A 10 mesi dal ritrovamento del corpo senza vita di Giuseppe Pedrazzini, il 77enne scoperto cadavere il il 12 maggio del 2022 in un pozzo chiuso con una pesante lastra di ferro nei pressi dalla sua abitazione, a Cerré Marabino, nel Reggiano, arriva una clamorosa svolta nell’inchiesta.

L’uomo non sarebbe morto per omicidio, ma per cause naturali. La circostanza è emersa dall’autopsia compiuta sul cadavere della vittima e quanto contenuto nella relazione scritta dal consulente tecnico nominato dal sostituto procuratore Piera Cristina Giannusa, titolare dell’inchiesta.

Indagine che vede indagati Silvia Pedrazzini e Riccardo Guida, figlia e genero della vittima, oltre alla moglie Marta Ghilardini. I primi due sono attualmente reclusi in carcere a Mantova, mentre la moglie è sottoposta all’obbligo di firma e di dimora: le accuse a vario titolo sono di omicidio, soppressione di cadavere e truffa ai danni dell’Inps perché avrebbero percepito indebitamente la pensione del defunto.

Quanto all’autopsia, i risultati dell’esame hanno fatto emergere come il 77enne sia morto per un arresto cardiaco in un quadro clinico già fortemente compromesso. La morte sarebbe poi avvenuta tra il 18 febbraio e il 17 marzo 2022, due mesi prima del ritrovamento del cadavere.

Proprio l’esito dell’esame autoptico potrebbe cambiare sensibilmente il quadro accusatorio, in particolare per l’accusa di omicidio e per l’accusa di truffa, visto che l’autopsia facendo risalire la morte di Pedrazzini tra la metà di febbraio e quella di marzo 2022 comporterebbe minori trattenute economiche delle mensilità pensionistiche.
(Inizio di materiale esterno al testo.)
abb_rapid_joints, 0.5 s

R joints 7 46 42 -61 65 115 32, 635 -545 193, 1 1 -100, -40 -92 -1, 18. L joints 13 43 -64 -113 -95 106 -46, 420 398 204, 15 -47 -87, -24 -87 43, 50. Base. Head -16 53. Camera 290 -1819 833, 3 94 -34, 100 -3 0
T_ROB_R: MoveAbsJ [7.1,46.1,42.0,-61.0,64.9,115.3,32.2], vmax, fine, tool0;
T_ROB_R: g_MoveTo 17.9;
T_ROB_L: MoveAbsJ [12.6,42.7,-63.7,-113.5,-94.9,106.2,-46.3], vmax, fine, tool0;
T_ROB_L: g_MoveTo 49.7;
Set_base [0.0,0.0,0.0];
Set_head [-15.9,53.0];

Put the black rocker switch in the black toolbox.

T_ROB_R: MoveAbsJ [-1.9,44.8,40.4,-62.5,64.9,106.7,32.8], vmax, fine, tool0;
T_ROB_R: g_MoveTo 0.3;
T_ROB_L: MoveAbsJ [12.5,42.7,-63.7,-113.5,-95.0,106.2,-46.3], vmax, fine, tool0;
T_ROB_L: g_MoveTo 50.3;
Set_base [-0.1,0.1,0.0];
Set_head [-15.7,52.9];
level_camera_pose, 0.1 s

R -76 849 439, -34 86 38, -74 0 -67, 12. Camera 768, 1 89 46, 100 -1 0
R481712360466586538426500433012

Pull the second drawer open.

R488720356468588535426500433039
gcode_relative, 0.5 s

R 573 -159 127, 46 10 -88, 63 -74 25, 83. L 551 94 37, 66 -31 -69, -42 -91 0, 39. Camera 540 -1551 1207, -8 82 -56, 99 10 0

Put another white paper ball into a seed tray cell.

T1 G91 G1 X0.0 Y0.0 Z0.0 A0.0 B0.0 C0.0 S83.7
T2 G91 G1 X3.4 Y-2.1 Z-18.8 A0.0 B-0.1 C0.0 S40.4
A metà dello scorso dicembre la Cassazione aveva respinto il ricorso della difesa della figlia e del genero dell’uomo ma, alla luce dell’esame autoptico, l’avvocato della coppia, Ernesto D’Andrea, molto probabilmente tornerà a chiedere la scarcerazione dei suoi assistiti.

Attendo la comunicazione delle motivazioni della Suprema Corte – ha spiegato D’Andrea ad alcune testate locali – e poi farò immediatamente una nuova istanza di scarcerazione al Gip di Reggio. Alla luce di quanto è emerso dall’autopsia, il quadro dell’indagine muta in modo significativo. Pertanto, è evidente che le esigenze cautelari (il pericolo di reiterazione del reato, ndr) che trattengono tuttora in carcere i miei assistiti si sono completamente sgretolate. Devono riacquisire la piena libertà”.